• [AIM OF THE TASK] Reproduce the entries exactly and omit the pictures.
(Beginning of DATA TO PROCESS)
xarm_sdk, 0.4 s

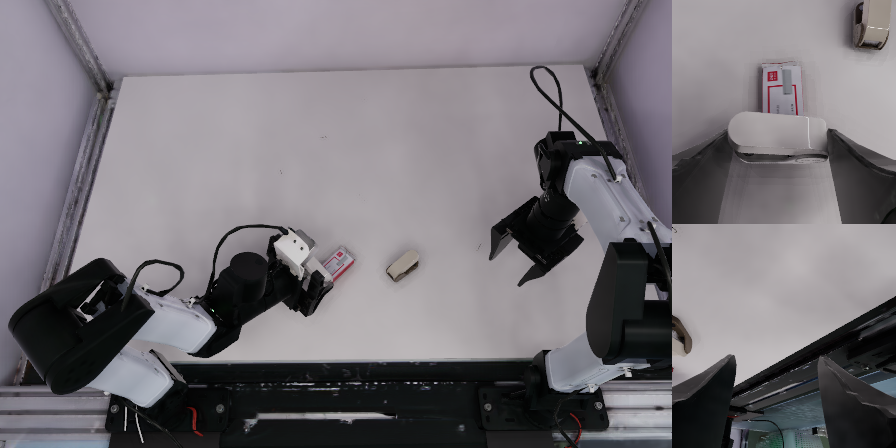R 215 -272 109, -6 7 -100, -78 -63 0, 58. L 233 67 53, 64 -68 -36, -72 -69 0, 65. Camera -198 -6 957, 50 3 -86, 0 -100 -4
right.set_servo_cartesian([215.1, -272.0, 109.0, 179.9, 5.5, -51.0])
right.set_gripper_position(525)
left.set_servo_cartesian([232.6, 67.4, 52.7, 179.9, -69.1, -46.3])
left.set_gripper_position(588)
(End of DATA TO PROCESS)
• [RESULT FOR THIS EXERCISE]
xarm_sdk, 0.4 s

R 215 -272 109, -6 7 -100, -78 -63 0, 58. L 233 67 53, 64 -68 -36, -72 -69 0, 65. Camera -198 -6 957, 50 3 -86, 0 -100 -4
right.set_servo_cartesian([215.1, -272.0, 109.0, 179.9, 5.5, -51.0])
right.set_gripper_position(525)
left.set_servo_cartesian([232.6, 67.4, 52.7, 179.9, -69.1, -46.3])
left.set_gripper_position(588)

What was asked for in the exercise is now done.